Visibility is a core component of the FCI family of algorithms.


(B) Directness

This describes whether the directed edge is guaranteed to be direct (parent → child) in all MAGs represented by the PAG.

  • Thick arrow: Definitely direct

    • Must be a direct parent in every compatible MAG

  • Thin arrow: Possibly indirect

    • Some MAGs may contain intermediate variables along the causal chain

Directness is independent of visibility.


3.2 The Four Directed-Edge Types

Because visibility and directness are orthogonal, a PAG directed edge may appear in one of four stylized forms:

Visibility

Directness

Appearance

Meaning

Solid

Thick

solid + thick

Visible and definitely direct

Solid

Thin

solid + thin

Visible but possibly indirect

Dashed

Thick

dashed + thick

Possibly confounded but definitely direct

Dashed

Thin

dashed + thin

Possibly confounded and possibly indirect

This visualization does not change the semantics of the PAG—it only makes explicit certain implications of the orientation rules.


3.3 Undirected Edges Represent Selection Bias

In a PAG, an undirected edge:

X — Y    (tail–tail)

represents a selection effect, which arises when conditioning on some variable(s) during data collection or post-processing.

A common conceptual form is:

X → S ← Y    where S is a (possibly latent) selection variable.

Conditioning on a selection variable induces an association between X and Y that is non-causal and cannot be removed by adjusting for measured variables.

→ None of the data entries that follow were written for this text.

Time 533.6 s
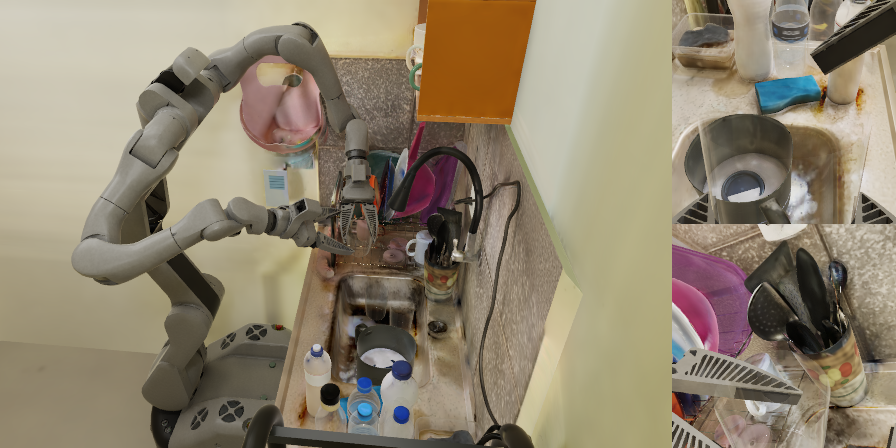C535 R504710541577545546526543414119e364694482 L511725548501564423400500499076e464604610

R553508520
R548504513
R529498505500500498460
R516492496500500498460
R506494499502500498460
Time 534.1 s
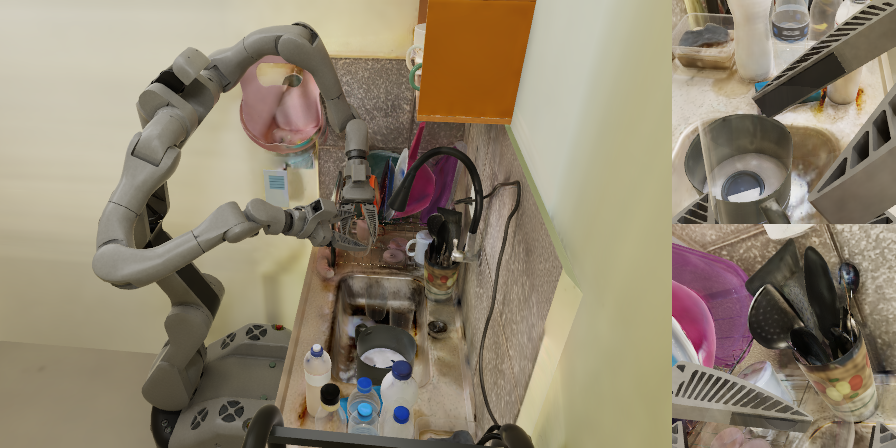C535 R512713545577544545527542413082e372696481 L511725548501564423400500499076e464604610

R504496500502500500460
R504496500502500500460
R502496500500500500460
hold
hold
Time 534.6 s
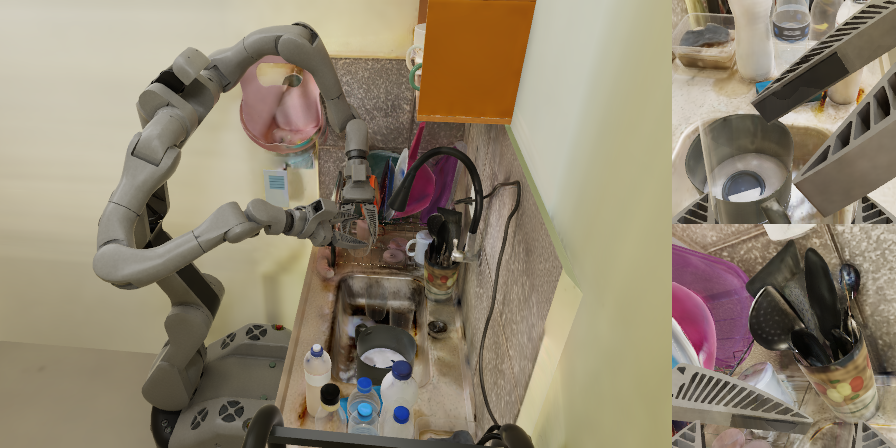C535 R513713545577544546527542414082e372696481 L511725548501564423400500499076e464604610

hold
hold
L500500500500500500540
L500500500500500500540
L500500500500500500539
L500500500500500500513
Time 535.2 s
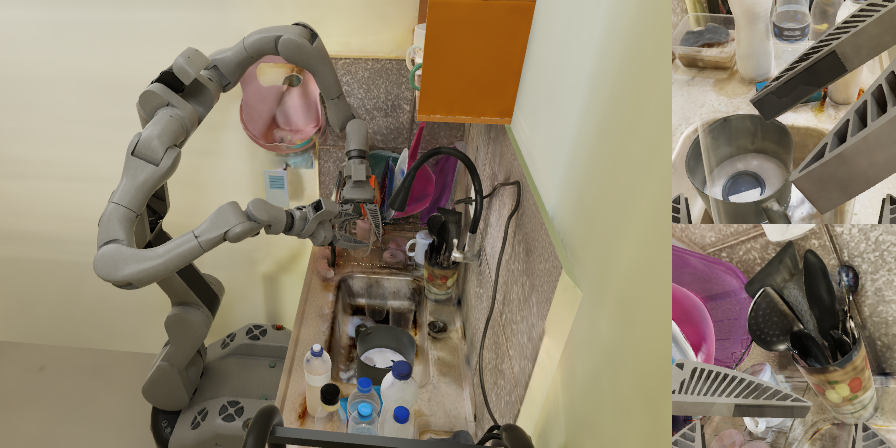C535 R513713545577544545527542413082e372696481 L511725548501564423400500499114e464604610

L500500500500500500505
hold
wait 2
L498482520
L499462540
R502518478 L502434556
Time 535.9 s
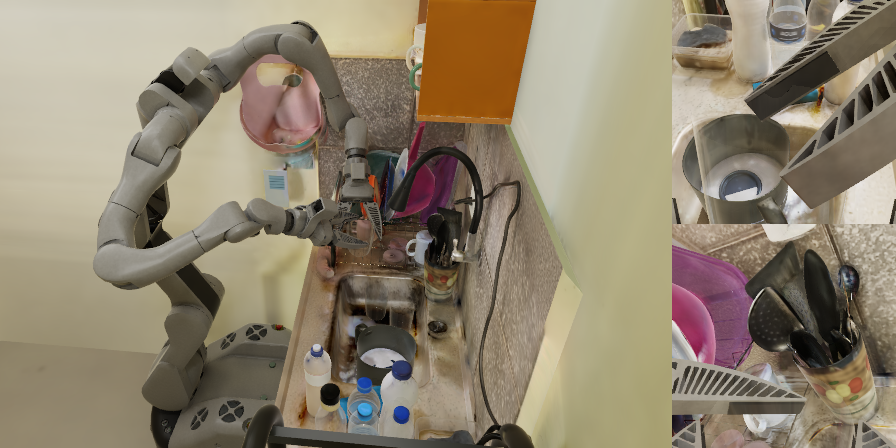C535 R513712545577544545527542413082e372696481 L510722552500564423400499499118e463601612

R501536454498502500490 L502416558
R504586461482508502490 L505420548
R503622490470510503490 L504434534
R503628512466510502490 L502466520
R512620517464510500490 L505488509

In the Tetrad Graph Box, any node may be designated as a selection variable, and this affects orientation rules and reachability computations in FCI-style methods.


4. Saving and Loading Graphs

Tetrad supports several graph interchange mechanisms:

  • Plain-text export formats

  • JSON-based graph formats (GUI + programmatic)

  • Session files containing graphs, data, and parameters

  • Programmatic construction from Java, Py-Tetrad, or RPy-Tetrad

4.1 Conceptual Plain-Text Format

A minimal conceptual export looks like:

# Nodes
X, Y, (Z)

# Edges
1. X --> Y
2. Y o-> Z
3. X <-> Z

Where:

  • Nodes in parentheses, e.g., (Z), are latent.

  • Edge numbering is optional, used for clarity.

  • Commas or semicolons may be used to separate node names.

This is meant to be human-readable and easy to exchange.


5. Graphs and Data: Name Matching

Graphs refer to variables by name, so:

  • Node names must match dataset column names exactly.

  • Renaming a variable in the data requires renaming the node accordingly.

To avoid issues:

  • Avoid spaces

  • Avoid unusual punctuation

  • Ensure all names are unique


6. Summary

  • DAG: Directed, acyclic, no latents.

  • CPDAG: Equivalence class of DAGs (no circles).

  • MAG: Allows latent confounding & selection; fully oriented.

  • PAG: Equivalence class of MAGs; uses tails, circles, and arrowheads.

  • PAG Markup:

    • Solid/dashed = visible vs. possibly confounded

    • Thick/thin = direct vs. possibly indirect

These concepts provide the foundation needed to interpret and exchange causal graphs across Tetrad’s GUI and its Python/R/Java interfaces.